Once upon a medieval time there was a juggler named Cantalbert. He was a good juggler. He could stand on one hand on a stool on a ball on a sword, while he twirled a hoop with his free arm and juggled ten balls with his feet. But people paid no attention. They would rather fight each other, or get drunk, or go to a witch-burning. If he were an ascetic, thought Cantalbert, perhaps Heaven would send him an audience. So he made himself a hair shirt and juggled in that, but, except for a few other ascetics, nobody paid any attention. He was a failure.

If only he were a monk, thought Cantalbert, he could live in a warm room, and have friends, and feed the birds and pray to the Holy Virgin. So he became a monk. But the other monks said Latin prayers and he knew no Latin. They chanted chants and he didn’t know how to chant. They painted frescoes or copied manuscripts, or taught Scripture or cooked, and Cantalbert didn’t know how to do any of these things. He felt more of a failure than ever, and the other monks complained about him.

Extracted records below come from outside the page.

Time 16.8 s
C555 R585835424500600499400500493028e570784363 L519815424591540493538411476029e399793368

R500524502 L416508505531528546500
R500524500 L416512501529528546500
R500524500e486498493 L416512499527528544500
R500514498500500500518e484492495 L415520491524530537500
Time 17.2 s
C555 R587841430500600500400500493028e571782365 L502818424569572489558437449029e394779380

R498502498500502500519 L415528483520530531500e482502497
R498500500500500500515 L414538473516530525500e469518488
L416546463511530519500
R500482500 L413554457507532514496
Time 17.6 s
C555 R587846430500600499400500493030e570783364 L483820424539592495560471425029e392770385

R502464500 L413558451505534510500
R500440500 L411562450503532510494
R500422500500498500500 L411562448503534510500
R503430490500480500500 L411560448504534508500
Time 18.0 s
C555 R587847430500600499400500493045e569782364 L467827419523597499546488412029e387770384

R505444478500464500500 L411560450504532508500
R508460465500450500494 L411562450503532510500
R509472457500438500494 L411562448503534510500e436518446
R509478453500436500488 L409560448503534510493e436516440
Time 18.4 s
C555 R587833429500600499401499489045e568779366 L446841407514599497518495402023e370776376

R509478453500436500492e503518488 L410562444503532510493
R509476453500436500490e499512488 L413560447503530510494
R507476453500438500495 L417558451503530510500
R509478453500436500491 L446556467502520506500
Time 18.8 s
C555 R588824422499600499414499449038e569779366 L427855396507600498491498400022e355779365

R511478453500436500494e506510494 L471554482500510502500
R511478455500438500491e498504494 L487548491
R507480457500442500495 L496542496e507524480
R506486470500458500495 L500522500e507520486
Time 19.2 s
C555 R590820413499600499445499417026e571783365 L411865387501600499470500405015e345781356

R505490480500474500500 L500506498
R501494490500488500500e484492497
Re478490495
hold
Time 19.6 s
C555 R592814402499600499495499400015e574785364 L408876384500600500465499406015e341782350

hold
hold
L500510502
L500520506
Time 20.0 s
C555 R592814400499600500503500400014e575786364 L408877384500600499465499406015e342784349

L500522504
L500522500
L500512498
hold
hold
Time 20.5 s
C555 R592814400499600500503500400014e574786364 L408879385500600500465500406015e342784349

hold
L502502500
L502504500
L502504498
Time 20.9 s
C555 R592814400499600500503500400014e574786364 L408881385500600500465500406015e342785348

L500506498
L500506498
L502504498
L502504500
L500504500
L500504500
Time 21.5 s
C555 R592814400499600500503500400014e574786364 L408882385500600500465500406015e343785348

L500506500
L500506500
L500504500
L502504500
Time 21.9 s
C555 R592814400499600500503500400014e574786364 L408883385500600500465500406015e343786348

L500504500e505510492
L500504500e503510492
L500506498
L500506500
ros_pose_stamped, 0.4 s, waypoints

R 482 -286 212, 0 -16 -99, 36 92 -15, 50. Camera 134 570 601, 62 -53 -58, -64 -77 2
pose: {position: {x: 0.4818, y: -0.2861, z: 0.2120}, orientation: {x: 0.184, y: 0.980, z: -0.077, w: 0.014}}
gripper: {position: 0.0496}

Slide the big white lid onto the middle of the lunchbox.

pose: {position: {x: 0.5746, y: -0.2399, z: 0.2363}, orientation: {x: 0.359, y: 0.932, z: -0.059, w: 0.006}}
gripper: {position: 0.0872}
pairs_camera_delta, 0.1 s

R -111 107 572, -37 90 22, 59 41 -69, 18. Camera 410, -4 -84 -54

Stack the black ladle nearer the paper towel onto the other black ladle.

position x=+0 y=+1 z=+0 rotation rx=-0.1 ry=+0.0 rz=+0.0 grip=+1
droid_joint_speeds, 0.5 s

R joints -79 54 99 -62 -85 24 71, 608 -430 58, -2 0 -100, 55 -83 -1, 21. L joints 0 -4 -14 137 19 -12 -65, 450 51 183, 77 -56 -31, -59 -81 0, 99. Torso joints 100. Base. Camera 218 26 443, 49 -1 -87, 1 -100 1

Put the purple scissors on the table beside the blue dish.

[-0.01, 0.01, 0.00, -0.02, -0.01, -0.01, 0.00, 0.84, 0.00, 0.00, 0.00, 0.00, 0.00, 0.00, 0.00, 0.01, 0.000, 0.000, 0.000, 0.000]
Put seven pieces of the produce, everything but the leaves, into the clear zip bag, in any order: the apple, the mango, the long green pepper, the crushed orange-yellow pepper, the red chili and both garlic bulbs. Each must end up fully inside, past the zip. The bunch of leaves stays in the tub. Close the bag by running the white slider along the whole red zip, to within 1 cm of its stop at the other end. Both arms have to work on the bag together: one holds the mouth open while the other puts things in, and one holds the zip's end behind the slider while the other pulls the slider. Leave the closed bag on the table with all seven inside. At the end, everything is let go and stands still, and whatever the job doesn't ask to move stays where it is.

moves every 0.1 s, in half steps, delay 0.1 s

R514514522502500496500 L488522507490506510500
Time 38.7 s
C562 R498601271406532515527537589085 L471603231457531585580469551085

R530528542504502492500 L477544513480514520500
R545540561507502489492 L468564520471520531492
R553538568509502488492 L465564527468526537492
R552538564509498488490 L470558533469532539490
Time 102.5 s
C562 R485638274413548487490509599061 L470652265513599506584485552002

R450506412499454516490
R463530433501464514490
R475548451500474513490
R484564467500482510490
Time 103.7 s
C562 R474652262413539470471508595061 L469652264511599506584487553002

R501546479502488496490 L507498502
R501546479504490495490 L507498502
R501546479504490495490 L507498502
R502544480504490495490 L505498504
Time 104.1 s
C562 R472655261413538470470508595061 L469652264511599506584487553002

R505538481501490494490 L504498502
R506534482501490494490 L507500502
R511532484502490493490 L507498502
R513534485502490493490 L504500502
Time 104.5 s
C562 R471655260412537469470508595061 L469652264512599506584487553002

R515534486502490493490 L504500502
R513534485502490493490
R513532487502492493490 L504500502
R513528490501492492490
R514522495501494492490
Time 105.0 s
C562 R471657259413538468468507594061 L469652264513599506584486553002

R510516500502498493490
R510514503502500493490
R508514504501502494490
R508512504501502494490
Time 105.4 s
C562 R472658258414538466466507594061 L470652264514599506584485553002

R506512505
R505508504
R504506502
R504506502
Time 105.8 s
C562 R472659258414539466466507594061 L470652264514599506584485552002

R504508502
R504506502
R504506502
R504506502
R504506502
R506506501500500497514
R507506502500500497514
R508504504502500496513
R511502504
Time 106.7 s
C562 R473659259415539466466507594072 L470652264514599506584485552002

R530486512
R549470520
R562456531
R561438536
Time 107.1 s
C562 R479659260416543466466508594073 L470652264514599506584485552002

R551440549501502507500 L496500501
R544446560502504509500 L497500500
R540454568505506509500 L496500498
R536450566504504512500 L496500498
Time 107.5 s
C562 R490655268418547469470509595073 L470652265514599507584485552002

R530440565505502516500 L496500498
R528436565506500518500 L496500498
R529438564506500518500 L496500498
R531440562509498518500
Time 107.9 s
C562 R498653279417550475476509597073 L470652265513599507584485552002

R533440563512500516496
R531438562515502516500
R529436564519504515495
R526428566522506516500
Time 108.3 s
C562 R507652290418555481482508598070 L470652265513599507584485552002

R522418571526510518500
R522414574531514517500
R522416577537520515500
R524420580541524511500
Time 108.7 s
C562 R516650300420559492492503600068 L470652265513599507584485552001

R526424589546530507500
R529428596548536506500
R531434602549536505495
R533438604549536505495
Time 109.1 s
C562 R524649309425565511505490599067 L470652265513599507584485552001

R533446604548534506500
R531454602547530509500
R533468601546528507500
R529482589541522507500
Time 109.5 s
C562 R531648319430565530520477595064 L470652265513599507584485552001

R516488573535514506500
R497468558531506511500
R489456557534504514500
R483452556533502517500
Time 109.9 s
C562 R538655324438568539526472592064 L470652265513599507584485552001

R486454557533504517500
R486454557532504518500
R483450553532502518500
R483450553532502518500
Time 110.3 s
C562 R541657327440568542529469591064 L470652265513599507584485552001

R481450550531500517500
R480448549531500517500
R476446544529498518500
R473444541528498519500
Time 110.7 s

When Christmastime came, the monastery hummed with activity. Each monk was hard at work preparing a present for the Virgin. The cook baked an enormous many-tiered cake called “The Church Triumphant,” the poet composed a miles-long Latin poem, Brother Arnaud presented Mary with the smallest illuminated Bible ever made, and Brother Thomas made an ivory carving of the Christ child that was so huge that a man had to stand away off to see it all. Juggler Cantalbert did not know what to do.

On Christmas morning, the monks got up early and hurried to the chapel to look at their presents again. There before the altar they saw Cantalbert’s present. “Monstrous!” they cried. “Desecration! Sacrilege! Insane!” But then came a miracle.

The legend of the lonely little juggler and the miracle that blessed him is one of the memorable stories of Christendom,*meaningful beyond theologizing, like a parable from the Bible or a legend of St. Francis. It is beautifully told again for moderns, in pictures, in a book published last week: The Juggler of Our Lady (Henry Holt; $2.50).

Robert O. Blechman, who has drawn the pictures and adapted the legend, is 23, a Jew, a private in the U.S. Signal Corps, and a graduate (last year) of Oberlin College. His squiggly, deceptively childlike drawings have appeared in such magazines as Glamour, Charm, Mademoiselle, Collier’s and Theatre Arts. But his greatest pleasure since he was a boy has been “drawing books” and circulating them among his family and friends. The Juggler of Our Lady was a logical result.

“I hope people won’t be fooled by the medieval setting,” says Artist Blechman. “Cantalbert is strictly a modern man.”

Best known in a retelling by that old freethinker, Anatole France:Our Lady’s Juggler (whose name, incidentally, was Barnaby).